I could spend a quarter of an hour showing every move individually and explaining important aspects and the purpose of each - that would lead to understanding with an intelligent audience. But you still wouldn't be able to duplicate it properly ... lacking the balance, speed, agility and coordination to perform it well. You would need to have the knowledge not only in your head, but also in your body. That is something that can only be trained in time, being almost "physical knowledge".
Physical knowledge is hard to transfer, especially when it has become so much a part of you that you don't even realize anymore it is there. Not all knowledge is like that. Instructions on how to operate a machine, for instance, can be coded well into a manual. Read it, memorize it, get some understanding of the function of each control and you'll be able to handle it. Still, there is advanced knowledge involved. Anyone can learn to operate a mechanical crane in a few hours. But to able to open beer cans with it requires months or years of training and exercise.
"Physical knowledge" is but one example of tacit knowledge.
Every person knows the example of the professor who can devise the most marvelous theories, but fails to explain them.
When he tries, he just "skips" steps in the reasoning process that his students need to grasp the concept.
Why?
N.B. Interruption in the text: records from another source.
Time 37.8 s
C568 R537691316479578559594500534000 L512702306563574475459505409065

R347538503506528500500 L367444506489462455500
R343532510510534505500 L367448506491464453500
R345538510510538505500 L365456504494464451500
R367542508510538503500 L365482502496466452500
Because to him, these steps are "obvious", he knows them without paying any conscious attention them.
They are his "subconscious" or tacit knowledge.
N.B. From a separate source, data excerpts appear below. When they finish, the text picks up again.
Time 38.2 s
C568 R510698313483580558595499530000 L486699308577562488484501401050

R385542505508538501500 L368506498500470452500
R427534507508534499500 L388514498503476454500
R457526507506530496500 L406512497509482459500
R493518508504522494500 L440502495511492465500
If the students want to understand the theory, they have two options:
- The first, to get the professor to identify his tacit knowledge and explain it, thereby making the tacit stuff "explicit". This is an example of transforming knowledge (the professor's tacit knowledge) to information (the professor's extended explanation).
- Work themselves up to the same level as the professor, by learning the "missing steps" and making these part of their own mindset too - this may take some time ... This is an example of transforming information (the additional studying material) to knowledge (the students newly acquired knowledge).
Appendix C: Why computers are stupid
Computers are known to be extremely able information handlers.
They can calculate faster than any human and a few can even beat Gary Kasparov in a chess match.
However, computers are generally completely outwitted by humans if it comes down to adaptivity and creative solutions for problems.
The reason for this is the very limited ability of computers to combine knowledge.
Most software focuses on a very narrow, precisely defined problem field, where the designers have explored almost every possibility.
Here the computers can excel and show off with their rapid computation abilities.
Of course designers make their applications as flexible as possible.
A word processor has no idea what the first word of a newly created document will be,
but it can be sure that it will be made up using one of a limited set of character code pages used in the computer world.
But what if it got fed Egyptian hieroglyphs?
You could give it the Rosetta stone* too but it would not be able to use that to translate the hieroglyphs into Greek.
Humans can (with difficulty).
The difference here is made by the background knowledge of humans, who are able to combine all kinds of knowledge that the computer does not have. Humans can make all kinds of combinations and do so continuously, sometimes arriving at very creative solutions and ideas. To get computers at the same level, they would have to be able to store amounts of information many orders of magnitude greater than they are now, greatly improve their indexing and searching abilities, significantly enhance their computation speed and expand their parallel processing capabilities a zillion times.
In short: computers will be able to beat humans in a few selected areas for quite some time, as they do now. However before they rival us on all fronts, some very major progress still need to be made. But who knows what will happen, see how far computing got in only half a century!
* The Rosetta stone is a famous object that shows a text in three languages: Egyptian hieroglyps, Greek and demotic. It allowed linguists to make the first decodings of hieroglyphs.